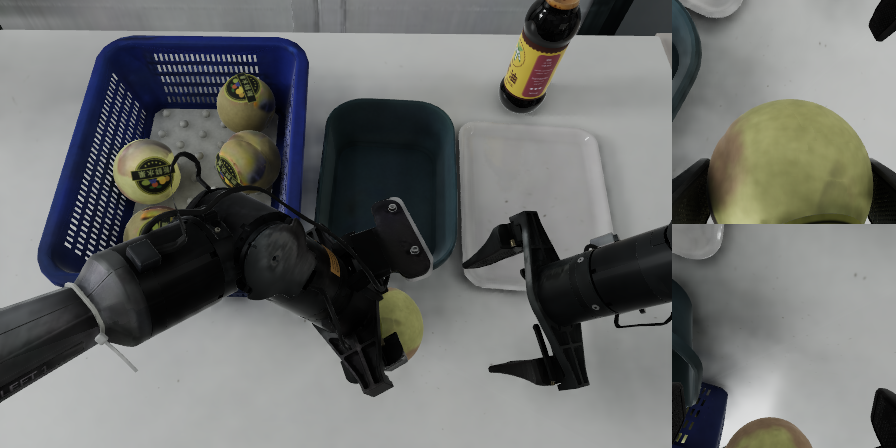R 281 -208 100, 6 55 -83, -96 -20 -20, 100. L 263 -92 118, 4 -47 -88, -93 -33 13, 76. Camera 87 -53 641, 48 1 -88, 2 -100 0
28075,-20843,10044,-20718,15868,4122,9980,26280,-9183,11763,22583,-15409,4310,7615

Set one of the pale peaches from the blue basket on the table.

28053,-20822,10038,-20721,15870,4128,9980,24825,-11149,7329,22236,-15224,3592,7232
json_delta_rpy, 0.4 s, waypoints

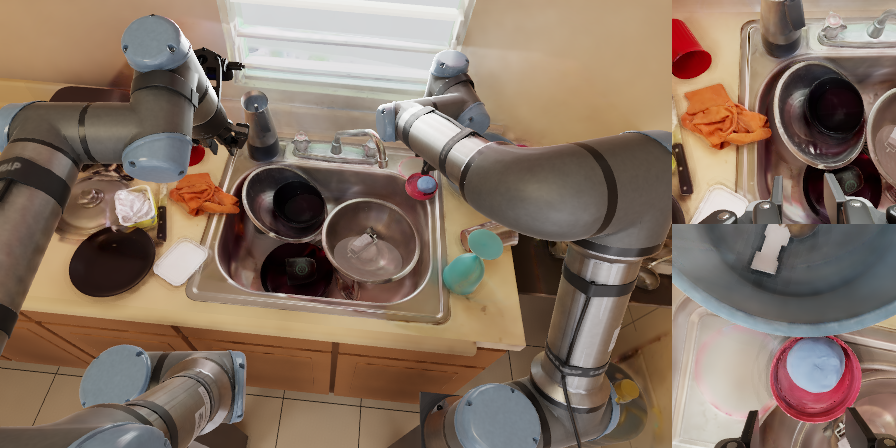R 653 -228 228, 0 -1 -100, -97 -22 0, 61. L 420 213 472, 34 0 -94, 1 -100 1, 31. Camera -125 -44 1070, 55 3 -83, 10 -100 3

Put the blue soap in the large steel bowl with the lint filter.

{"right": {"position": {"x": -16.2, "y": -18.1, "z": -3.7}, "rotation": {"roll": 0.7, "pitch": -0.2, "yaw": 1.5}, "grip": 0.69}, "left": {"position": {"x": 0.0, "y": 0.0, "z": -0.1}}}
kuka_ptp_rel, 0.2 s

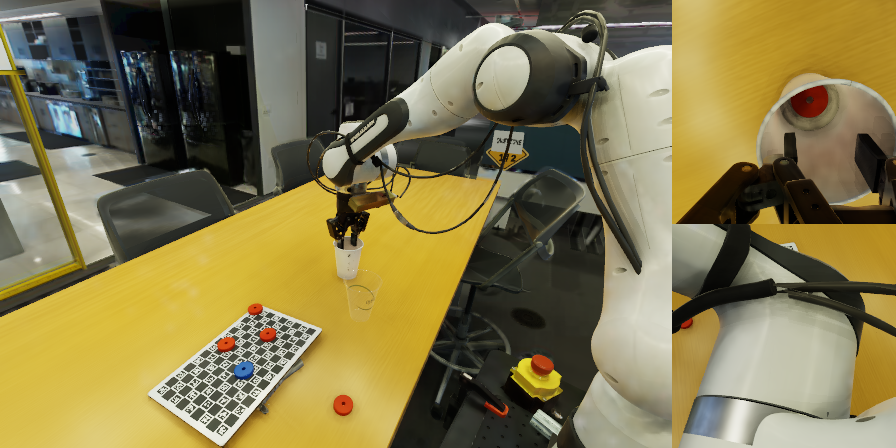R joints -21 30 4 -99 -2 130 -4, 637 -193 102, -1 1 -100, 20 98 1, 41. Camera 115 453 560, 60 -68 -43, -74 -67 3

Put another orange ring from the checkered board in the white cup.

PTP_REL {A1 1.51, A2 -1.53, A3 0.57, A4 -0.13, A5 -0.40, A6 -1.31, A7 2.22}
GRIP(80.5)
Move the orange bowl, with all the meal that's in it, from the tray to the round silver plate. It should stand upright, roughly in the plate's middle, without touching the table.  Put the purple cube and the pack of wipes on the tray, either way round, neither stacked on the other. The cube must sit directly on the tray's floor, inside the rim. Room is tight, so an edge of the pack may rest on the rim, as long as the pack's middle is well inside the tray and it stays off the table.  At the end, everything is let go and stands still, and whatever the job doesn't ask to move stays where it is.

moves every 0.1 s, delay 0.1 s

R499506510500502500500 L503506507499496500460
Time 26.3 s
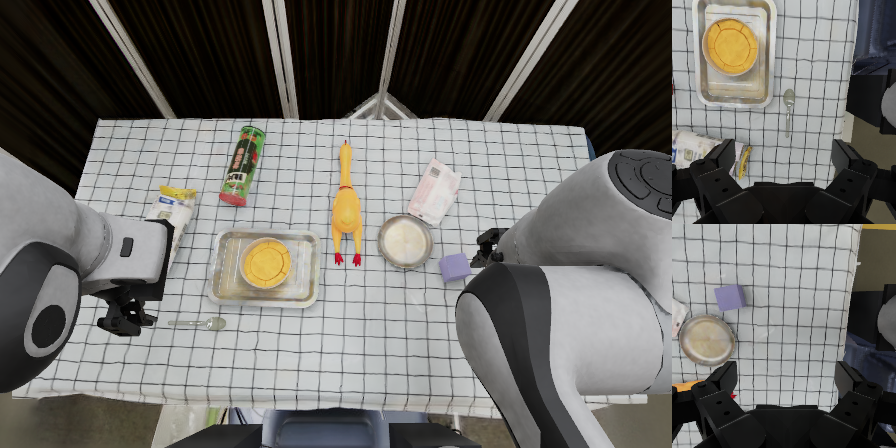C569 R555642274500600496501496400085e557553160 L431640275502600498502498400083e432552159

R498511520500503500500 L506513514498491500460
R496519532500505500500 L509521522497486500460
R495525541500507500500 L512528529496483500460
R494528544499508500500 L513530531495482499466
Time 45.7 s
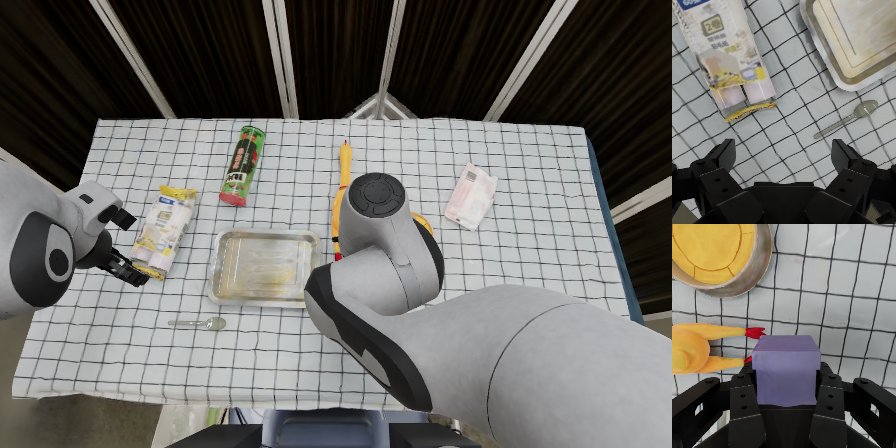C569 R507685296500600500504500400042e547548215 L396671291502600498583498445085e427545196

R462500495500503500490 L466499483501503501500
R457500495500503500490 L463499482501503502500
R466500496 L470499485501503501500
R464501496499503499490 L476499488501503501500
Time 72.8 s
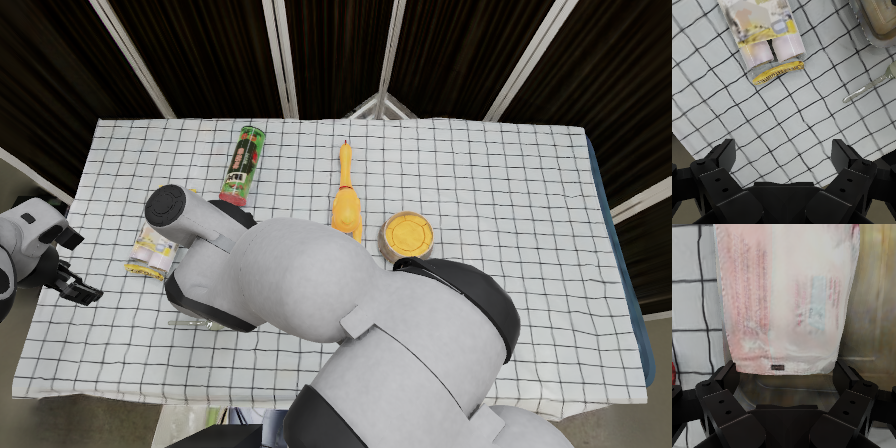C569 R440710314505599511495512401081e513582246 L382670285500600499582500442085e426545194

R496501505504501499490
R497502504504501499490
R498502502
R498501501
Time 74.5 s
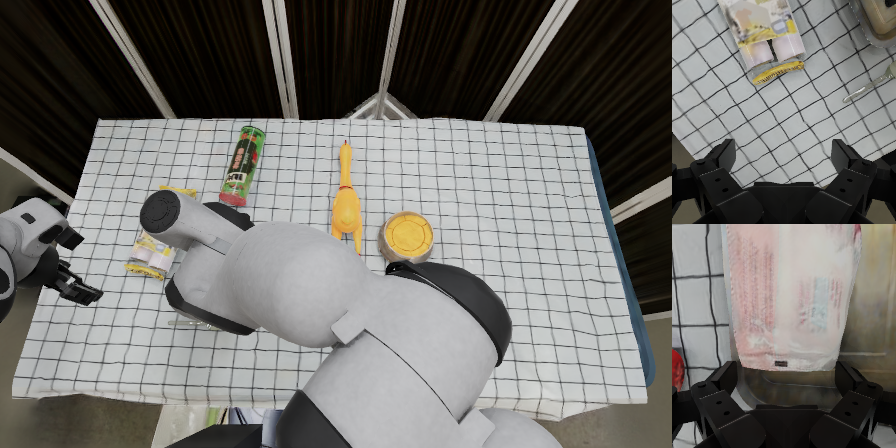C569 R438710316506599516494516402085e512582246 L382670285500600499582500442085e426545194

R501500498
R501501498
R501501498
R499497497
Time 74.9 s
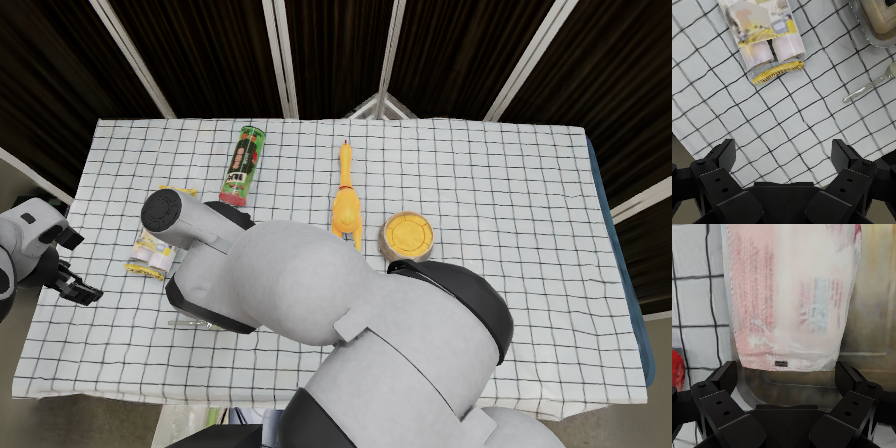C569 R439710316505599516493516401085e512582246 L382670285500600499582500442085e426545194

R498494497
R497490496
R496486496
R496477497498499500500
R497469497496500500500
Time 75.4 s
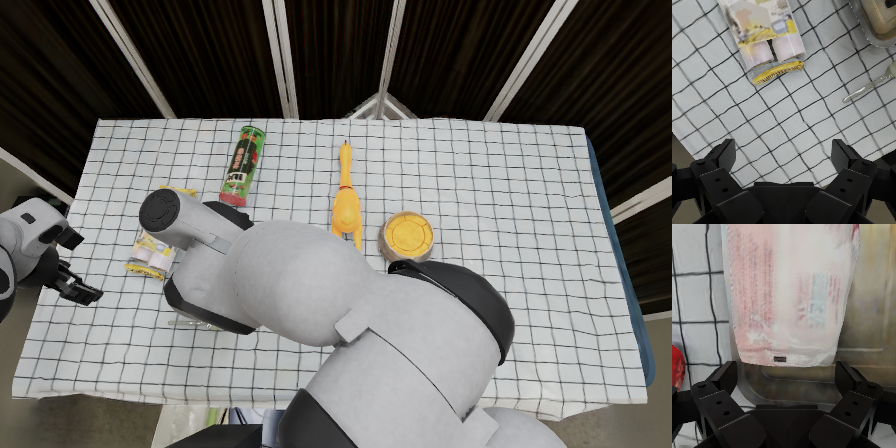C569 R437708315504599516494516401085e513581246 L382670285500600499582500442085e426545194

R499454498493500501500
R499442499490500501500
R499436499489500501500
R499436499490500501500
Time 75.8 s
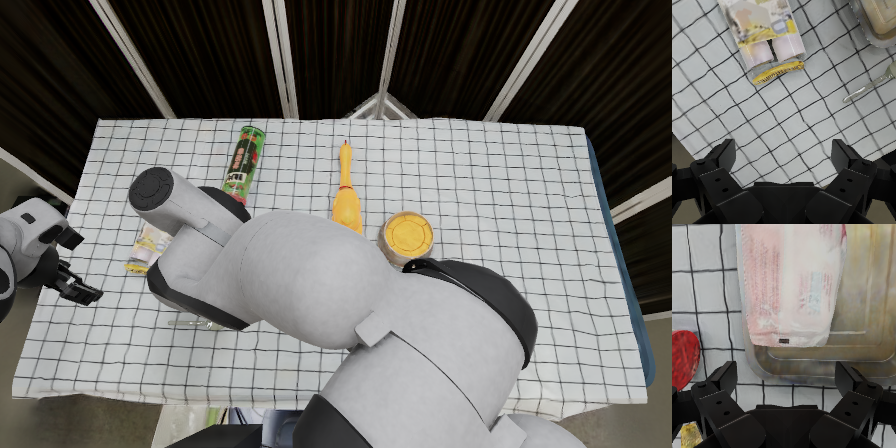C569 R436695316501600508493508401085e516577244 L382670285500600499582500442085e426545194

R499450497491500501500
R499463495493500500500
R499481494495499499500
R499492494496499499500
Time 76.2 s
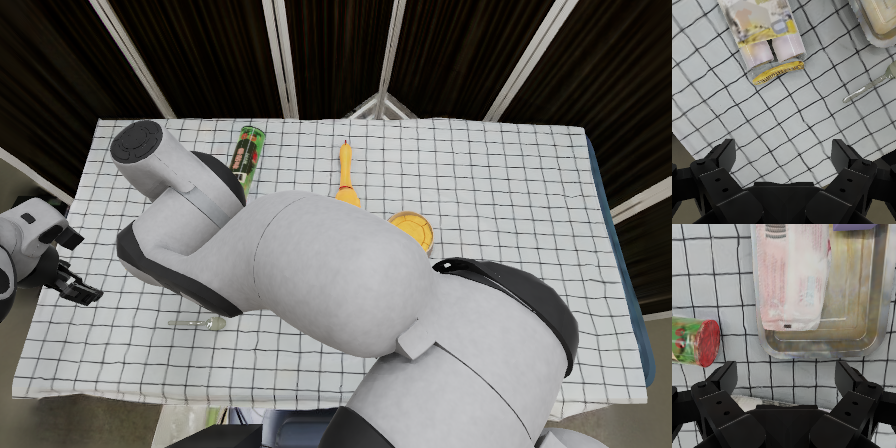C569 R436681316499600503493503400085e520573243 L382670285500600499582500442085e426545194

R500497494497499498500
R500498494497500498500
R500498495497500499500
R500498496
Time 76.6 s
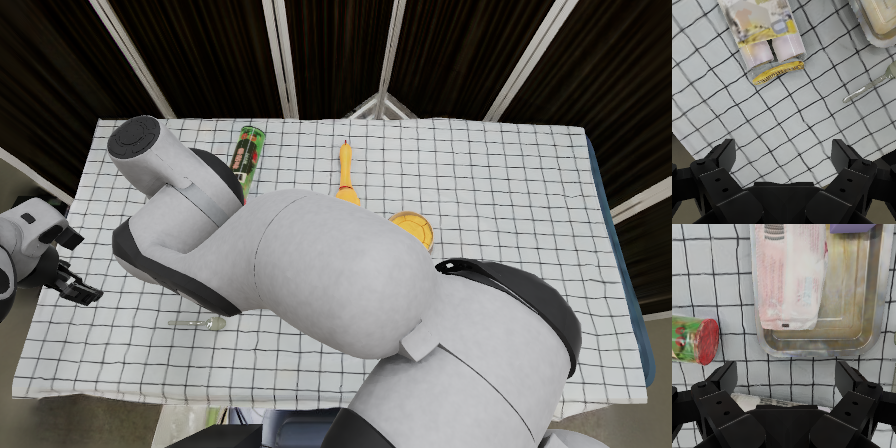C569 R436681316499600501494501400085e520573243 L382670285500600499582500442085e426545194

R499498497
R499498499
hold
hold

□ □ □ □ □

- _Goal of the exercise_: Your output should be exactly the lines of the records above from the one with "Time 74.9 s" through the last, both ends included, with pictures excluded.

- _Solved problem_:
Time 74.9 s
C569 R439710316505599516493516401085e512582246 L382670285500600499582500442085e426545194

R498494497
R497490496
R496486496
R496477497498499500500
R497469497496500500500
Time 75.4 s
C569 R437708315504599516494516401085e513581246 L382670285500600499582500442085e426545194

R499454498493500501500
R499442499490500501500
R499436499489500501500
R499436499490500501500
Time 75.8 s
C569 R436695316501600508493508401085e516577244 L382670285500600499582500442085e426545194

R499450497491500501500
R499463495493500500500
R499481494495499499500
R499492494496499499500
Time 76.2 s
C569 R436681316499600503493503400085e520573243 L382670285500600499582500442085e426545194

R500497494497499498500
R500498494497500498500
R500498495497500499500
R500498496
Time 76.6 s
C569 R436681316499600501494501400085e520573243 L382670285500600499582500442085e426545194

R499498497
R499498499
hold
hold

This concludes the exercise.